Art in Peru: a look at its identity through its creators
Peru reveals itself through the gaze of those who have translated it into form, color, and symbol. To travel through it is, in essence, to move across a work in constant construction.
This reading begins with
José Sabogal, who in the 1920s understood that identity should not be sought outward, but within the depth of one’s own roots. In his brushstrokes, the Andean face ceased to be invisible and became central. From that moment on, Peruvian art changed its direction.

That same search, years later, took on another form in
Víctor Humareda. From a room in the old Hotel Lima, his painting absorbed the city: the streets, the night, the melancholy. He did not document—he transformed.
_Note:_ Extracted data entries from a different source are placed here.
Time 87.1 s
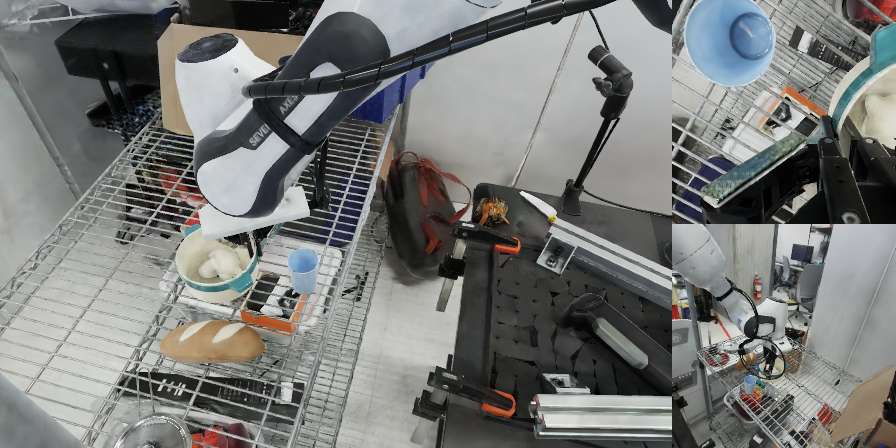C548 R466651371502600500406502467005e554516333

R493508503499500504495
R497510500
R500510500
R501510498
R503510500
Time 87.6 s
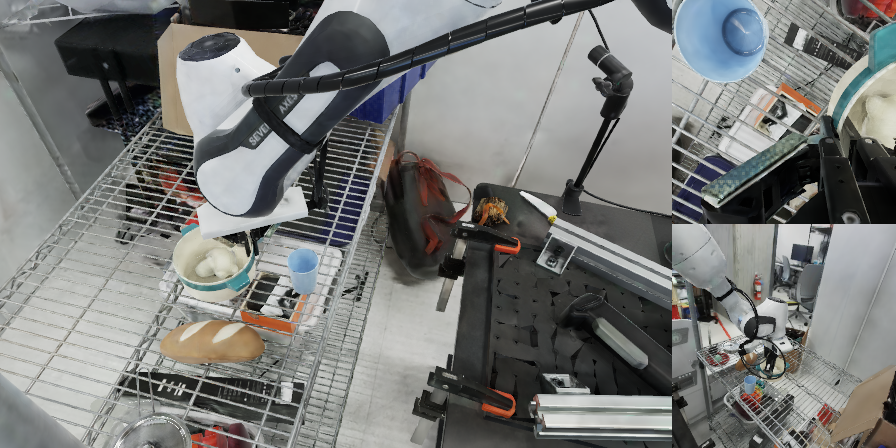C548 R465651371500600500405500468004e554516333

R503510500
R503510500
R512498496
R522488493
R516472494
And in doing so, Lima gained a more intimate, more human dimension.

The journey then moves into a more abstract plane with
Fernando de Szyszlo, who succeeded in translating pre-Columbian thought into a contemporary language. In works such as Apu Inca Atawallpaman, the past is not represented—it is manifested. This same atmosphere extends into the universe of
Tilsa Tsuchiya, where the mythical and the dreamlike coexist without boundaries.

But art in Peru is also matter and tension. In the work of
Víctor Delfín, volume dialogues with the landscape, while
José Tola and
José Luis
Carranza
explore the human condition with an intensity that does not seek answers, but confrontation.
Today, this narrative continues through new languages and spaces. On the walls of Lima, artists like
Jade Rivera reinterpret Andean imagery through urban art, reclaiming symbols, characters, and memories that remain part of contemporary identity.
Thus, Peruvian art is not understood as a succession of styles, but as an ongoing conversation between past and present—a living narrative that continues to evolve and allows the traveler to discover the country through one of its deepest expressions.